Should I Stay or Should I Go

By Billy Fryer in R

September 8, 2022


   With 2 outs in the bottom of the ninth, the Biloxi Shuckers (AA MIL) were batting down 1 to the Montgomery Biscuits (AA Rays) in a July game coming down the stretch for the 2nd Half Divisional Title. With runners on first and second - both with decent speed - Thomas Dillard singled to right field. The runner on second was waved home and right fielder Kameron Misner’s throw was on target to get the runner by two steps to end the game. The video below is from MiLB TV.
   In a sport where every game counts, that decision to send the runner could be what keeps Biloxi out of the playoffs. Why not hold the runner at third for a bases loaded situation?

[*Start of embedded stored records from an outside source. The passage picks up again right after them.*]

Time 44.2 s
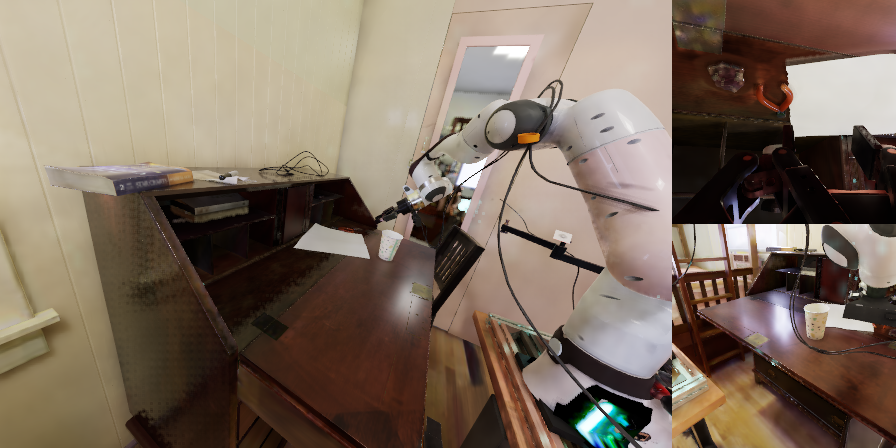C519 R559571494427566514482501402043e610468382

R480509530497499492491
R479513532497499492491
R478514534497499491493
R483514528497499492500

In my study, I created a model to evaluate these decisions - whether a runner should stay after advancing one base or attempt to advance two bases (first to third or second to home).

Four Factors

   When I initially started with this idea, I determined four important factors that would be crucial to understanding these decisions: how far the ball is from the target base, how far the runner is from the target base, how fast the runner is, and what the game situation is. For this project, the target base is defined as exactly 2 bases ahead of where the runner initially starts. For a runner currently on first base this would be third and for a runner on second base, the target base would be home. The idea behind advancing 2 bases came from hearing broadcasters put special emphasis when a runner scored from second as opposed to a runner scoring off a sacrifice fly. Scoring off a deep sacrifice fly is usually seen as a given, so I wanted to evaluate something that required more skill by the baserunner.

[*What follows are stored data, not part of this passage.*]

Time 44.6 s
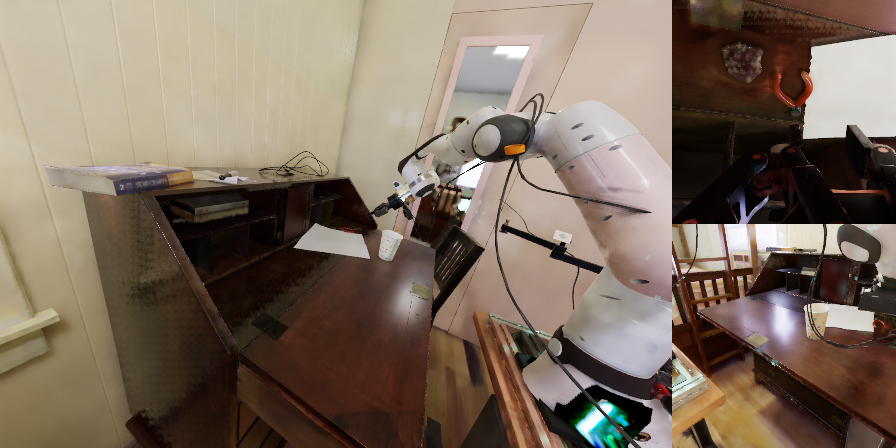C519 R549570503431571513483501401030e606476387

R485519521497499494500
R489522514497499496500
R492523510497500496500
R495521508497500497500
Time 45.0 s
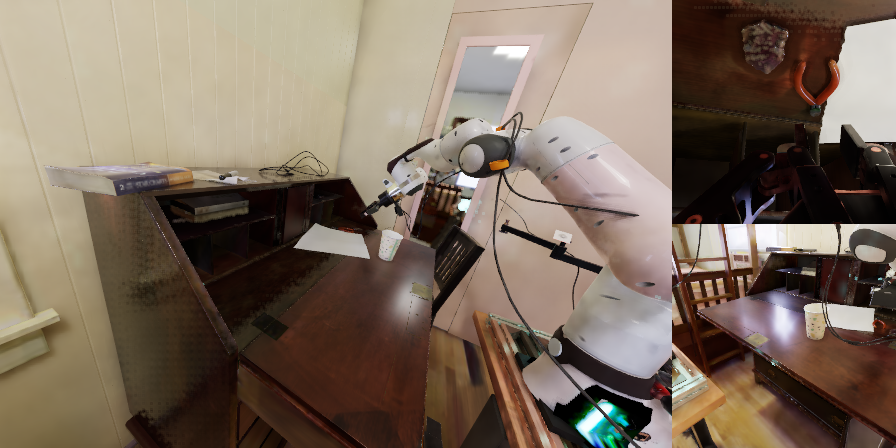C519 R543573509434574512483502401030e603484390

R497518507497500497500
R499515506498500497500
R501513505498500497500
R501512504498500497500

Factors 1 and 2: Distances to Target Base

   As previously mentioned, the first factor for measuring if the runner will be able to successfully advance two bases is the distance between the ball and the target base. This calculation was simple - just a straight-line distance between the outfielder that threw the ball and the target base. However for the second factor - the distance between the runner and the target base - this was more complicated. Straight-line distance like I used for the ball would not work because baserunners need to touch all the bases. However, if I used a standard 180 feet for every baserunner, this would ignore any secondary lead or jump that the baserunner got on contact. I decided to mix these two strategies by doing a straight-line distance to the intermediate bag (second for the runner starting on first and third for the runner starting on second) and then add 90 feet to measure between the intermediate bag and the target base. Both of these distances were recorded at the time when the ball was thrown.

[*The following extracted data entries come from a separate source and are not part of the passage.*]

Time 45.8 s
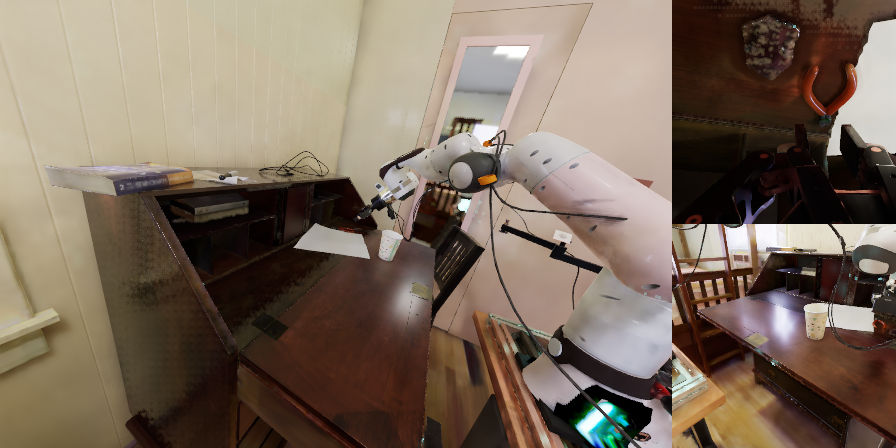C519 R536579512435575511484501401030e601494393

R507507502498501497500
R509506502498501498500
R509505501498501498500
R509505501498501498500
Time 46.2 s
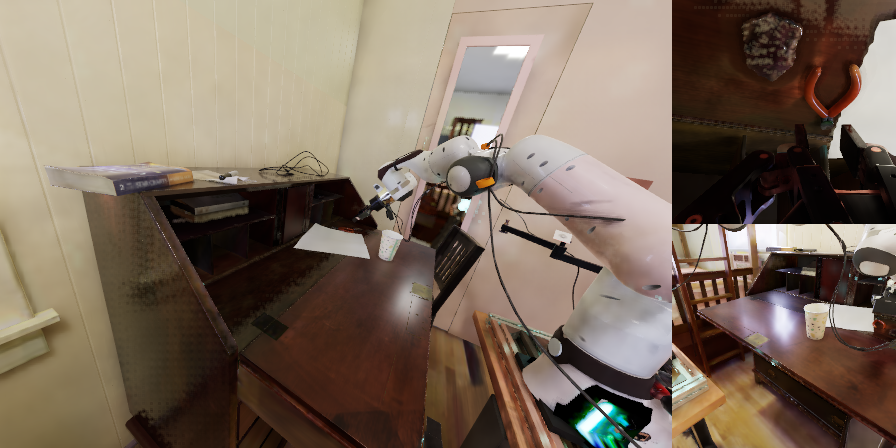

Factor 3: Base Running Speed

   The third factor is the speed of the base runner. For example, if Yankees outfield prospect Jasson Dominguez was running the bases, his chances of advancing 2 bases would be a lot higher than say Pirates catching prospect Henry Davis. With the tracking data available, I decided to measure each baserunner’s average speed on the basepath as total distance covered divided by total time spent running. For this calculation, I filtered out plays where the baserunner ran less than 30 feet as these tended to be plays where the baserunner was waiting to see if he needed to tag up. This followed a bell curve with the exception of a few very extreme outliers. Since these were likely due to flaws in the data, those outliers were adjusted to be the speed of average runners.

Factor 4: Game Information

   The final factor I identified was game situation information. For this study, I included game state at the beginning of the play, the inning in which the play occurred, and the current base that the runner occupies (first or second). Game state is the combination of runners that are on base and the number of outs. For example, the game state for runners on second and third with 1 out would be “011, 1 out”. The 0 in the first digit represents 0 runners on first, the 1 in the second digit represents 1 runner on 2nd, and likewise for 1 runner on third. Unfortunately, the number of outs on a given play was not in the dataset, an issue presented itself again later in the study. Knowing the game state is important, especially for runners on first, because a runner could take advantage of having runners ahead of him on the basepath. The current inning and the current base occupied were also included because coaches may be less likely to take risks late in a close game and may not want a runner thrown out at home.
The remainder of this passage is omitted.